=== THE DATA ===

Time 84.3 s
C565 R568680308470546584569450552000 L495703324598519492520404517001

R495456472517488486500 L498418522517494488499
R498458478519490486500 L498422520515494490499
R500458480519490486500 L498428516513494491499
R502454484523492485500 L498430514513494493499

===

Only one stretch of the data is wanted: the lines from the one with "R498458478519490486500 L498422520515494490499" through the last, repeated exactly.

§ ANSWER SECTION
R498458478519490486500 L498422520515494490499
R500458480519490486500 L498428516513494491499
R502454484523492485500 L498430514513494493499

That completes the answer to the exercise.